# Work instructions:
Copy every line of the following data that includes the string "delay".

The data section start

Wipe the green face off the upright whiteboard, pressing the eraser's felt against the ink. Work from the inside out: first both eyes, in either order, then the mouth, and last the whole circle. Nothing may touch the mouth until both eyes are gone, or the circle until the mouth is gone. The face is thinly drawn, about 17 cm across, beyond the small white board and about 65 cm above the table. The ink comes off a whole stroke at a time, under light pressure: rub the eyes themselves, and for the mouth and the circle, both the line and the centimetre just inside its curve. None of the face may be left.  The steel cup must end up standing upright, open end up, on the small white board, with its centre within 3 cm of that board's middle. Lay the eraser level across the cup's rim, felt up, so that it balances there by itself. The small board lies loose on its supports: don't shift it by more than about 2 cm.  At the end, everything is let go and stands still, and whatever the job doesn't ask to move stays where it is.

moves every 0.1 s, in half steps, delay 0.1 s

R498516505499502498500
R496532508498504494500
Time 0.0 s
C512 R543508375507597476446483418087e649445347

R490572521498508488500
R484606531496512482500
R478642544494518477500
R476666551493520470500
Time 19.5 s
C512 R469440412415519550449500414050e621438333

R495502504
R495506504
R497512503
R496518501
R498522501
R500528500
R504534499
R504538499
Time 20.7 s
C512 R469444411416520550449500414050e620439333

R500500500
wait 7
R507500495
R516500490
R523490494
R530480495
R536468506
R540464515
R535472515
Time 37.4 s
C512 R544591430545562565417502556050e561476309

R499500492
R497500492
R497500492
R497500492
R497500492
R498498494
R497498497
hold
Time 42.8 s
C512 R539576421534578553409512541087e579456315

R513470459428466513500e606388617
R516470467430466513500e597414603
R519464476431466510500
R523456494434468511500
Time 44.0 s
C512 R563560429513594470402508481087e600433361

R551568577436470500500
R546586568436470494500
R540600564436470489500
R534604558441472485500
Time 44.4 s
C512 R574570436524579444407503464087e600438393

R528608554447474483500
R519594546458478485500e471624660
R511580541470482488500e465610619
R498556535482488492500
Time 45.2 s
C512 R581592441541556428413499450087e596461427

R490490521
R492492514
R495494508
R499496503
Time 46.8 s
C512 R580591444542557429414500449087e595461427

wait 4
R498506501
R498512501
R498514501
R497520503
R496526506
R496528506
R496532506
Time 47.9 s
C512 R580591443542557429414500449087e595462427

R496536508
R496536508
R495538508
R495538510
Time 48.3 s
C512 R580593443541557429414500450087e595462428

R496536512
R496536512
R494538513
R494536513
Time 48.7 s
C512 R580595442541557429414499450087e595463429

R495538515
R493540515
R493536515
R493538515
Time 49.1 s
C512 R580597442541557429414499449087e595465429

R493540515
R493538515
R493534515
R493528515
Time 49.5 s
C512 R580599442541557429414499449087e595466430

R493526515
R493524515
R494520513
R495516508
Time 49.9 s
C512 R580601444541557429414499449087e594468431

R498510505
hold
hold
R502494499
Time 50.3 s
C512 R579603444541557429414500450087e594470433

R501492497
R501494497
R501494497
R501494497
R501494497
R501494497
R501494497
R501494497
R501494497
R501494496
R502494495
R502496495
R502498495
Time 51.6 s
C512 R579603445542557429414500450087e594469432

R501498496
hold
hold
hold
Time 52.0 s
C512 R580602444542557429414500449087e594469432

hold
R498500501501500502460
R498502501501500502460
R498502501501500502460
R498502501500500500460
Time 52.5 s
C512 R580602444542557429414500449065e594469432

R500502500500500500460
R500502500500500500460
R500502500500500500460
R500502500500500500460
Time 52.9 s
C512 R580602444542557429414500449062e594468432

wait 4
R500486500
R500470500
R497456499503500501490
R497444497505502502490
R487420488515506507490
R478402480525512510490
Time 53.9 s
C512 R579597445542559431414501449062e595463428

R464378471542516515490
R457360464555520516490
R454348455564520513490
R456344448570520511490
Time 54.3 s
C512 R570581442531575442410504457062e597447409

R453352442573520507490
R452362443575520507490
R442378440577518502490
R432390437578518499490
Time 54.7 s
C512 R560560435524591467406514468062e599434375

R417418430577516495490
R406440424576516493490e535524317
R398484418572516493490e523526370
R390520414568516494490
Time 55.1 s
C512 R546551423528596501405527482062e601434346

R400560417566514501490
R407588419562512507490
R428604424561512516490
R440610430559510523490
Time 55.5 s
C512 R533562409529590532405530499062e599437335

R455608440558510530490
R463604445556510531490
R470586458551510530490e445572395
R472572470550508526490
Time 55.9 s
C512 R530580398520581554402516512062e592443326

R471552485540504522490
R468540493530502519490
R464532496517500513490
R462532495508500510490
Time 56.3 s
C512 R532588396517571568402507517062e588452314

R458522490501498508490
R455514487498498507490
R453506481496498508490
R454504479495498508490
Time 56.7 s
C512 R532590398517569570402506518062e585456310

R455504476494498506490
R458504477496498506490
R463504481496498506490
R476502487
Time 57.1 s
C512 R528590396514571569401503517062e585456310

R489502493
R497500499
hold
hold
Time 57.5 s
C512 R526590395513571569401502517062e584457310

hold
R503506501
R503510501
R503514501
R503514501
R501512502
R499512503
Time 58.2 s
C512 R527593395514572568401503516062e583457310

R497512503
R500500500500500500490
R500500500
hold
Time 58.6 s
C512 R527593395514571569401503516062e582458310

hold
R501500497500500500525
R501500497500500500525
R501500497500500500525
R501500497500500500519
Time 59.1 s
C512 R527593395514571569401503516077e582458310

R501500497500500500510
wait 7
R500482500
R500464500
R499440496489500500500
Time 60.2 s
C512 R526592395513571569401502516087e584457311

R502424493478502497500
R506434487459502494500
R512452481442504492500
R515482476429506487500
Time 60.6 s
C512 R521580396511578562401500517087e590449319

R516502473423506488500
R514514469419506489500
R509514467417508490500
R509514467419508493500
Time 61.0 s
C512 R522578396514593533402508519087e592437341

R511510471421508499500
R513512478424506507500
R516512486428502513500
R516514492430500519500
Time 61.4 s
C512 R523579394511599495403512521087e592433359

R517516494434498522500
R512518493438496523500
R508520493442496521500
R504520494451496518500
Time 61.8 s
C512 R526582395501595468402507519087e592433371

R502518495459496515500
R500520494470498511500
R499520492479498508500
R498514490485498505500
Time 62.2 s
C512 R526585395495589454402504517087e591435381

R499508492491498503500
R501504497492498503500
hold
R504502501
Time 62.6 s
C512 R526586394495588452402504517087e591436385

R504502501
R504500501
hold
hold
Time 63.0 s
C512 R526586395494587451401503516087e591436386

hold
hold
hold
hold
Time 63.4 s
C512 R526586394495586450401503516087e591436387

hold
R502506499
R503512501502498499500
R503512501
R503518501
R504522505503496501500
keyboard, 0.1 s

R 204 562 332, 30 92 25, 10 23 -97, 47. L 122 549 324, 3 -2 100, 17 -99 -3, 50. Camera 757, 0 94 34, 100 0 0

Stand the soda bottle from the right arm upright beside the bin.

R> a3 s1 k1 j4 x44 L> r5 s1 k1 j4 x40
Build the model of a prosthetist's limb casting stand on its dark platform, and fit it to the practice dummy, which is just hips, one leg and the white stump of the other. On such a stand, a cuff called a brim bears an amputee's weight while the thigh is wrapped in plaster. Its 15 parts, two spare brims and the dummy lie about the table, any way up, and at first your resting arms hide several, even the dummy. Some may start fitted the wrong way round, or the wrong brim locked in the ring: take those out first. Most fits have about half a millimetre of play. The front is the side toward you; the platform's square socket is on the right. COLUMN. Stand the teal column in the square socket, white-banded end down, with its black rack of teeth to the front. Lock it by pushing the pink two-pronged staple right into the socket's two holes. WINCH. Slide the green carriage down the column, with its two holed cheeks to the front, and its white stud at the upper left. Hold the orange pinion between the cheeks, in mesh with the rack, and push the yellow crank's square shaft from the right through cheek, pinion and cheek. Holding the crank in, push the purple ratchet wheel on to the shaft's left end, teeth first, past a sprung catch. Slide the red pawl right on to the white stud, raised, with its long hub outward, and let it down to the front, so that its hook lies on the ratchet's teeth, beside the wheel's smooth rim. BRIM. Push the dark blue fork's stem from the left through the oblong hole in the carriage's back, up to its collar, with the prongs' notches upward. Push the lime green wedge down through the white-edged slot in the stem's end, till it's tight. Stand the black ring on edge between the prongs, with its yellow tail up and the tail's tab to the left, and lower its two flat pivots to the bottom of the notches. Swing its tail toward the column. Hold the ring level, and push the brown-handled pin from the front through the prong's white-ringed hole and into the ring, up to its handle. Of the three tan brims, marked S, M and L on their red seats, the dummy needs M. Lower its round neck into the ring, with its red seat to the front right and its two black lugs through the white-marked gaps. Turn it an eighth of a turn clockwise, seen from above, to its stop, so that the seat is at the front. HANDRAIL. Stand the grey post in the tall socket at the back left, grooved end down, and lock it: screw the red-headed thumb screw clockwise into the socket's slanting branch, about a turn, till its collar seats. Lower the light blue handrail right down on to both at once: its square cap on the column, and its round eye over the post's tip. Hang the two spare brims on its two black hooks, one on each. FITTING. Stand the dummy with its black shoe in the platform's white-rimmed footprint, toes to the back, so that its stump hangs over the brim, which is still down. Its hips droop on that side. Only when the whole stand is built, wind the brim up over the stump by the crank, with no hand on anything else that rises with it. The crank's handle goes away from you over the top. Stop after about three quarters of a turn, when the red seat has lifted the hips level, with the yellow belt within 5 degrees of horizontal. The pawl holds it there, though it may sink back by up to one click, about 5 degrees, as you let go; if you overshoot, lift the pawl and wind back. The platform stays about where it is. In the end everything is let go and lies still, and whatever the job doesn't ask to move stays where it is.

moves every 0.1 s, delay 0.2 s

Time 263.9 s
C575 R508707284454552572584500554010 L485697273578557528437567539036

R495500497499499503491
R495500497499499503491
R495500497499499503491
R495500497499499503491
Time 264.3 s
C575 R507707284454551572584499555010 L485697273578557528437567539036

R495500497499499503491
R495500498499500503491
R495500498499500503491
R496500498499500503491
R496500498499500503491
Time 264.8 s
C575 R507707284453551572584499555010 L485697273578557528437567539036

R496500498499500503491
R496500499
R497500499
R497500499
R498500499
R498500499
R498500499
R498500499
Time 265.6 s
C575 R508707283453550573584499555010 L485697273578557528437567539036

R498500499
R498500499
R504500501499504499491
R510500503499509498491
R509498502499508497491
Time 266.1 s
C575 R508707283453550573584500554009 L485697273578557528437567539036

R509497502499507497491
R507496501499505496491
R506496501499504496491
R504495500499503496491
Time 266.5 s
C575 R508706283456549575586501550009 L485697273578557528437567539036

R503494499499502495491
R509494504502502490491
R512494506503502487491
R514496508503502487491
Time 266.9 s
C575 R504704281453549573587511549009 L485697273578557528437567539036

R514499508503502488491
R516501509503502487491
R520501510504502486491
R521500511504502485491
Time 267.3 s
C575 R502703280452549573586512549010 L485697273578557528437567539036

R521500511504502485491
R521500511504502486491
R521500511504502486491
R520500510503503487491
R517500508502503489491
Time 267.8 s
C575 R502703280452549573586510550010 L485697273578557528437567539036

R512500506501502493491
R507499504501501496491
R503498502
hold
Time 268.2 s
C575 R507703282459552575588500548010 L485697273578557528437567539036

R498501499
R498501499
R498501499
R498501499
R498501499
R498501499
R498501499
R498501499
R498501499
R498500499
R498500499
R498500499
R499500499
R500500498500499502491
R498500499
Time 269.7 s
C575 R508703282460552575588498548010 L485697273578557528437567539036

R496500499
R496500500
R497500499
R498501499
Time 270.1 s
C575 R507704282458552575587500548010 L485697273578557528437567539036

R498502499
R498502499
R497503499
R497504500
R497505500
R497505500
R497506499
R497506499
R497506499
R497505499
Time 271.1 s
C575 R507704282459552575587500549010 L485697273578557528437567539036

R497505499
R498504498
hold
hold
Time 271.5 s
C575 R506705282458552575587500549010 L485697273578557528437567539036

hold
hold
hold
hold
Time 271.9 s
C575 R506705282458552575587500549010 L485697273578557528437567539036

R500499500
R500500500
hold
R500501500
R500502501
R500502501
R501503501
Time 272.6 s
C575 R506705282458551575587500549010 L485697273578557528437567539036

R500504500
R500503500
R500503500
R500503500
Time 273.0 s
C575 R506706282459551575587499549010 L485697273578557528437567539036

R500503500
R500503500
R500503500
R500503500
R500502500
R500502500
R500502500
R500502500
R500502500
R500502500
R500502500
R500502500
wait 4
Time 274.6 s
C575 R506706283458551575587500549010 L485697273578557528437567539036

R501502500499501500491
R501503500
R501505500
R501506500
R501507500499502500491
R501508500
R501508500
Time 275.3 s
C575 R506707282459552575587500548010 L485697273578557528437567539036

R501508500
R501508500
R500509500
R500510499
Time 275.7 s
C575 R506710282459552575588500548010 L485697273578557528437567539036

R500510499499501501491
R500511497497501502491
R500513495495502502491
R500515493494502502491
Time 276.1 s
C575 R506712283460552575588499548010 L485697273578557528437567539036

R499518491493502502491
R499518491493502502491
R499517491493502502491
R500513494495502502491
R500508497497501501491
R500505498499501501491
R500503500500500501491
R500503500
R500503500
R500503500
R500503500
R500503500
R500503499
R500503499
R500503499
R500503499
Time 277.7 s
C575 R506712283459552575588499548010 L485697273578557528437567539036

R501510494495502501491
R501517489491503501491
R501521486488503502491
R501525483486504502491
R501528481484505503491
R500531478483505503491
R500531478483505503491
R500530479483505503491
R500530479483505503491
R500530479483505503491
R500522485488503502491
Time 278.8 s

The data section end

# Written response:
moves every 0.1 s, in half steps, delay 0.1 s
moves every 0.1 s, delay 0.2 s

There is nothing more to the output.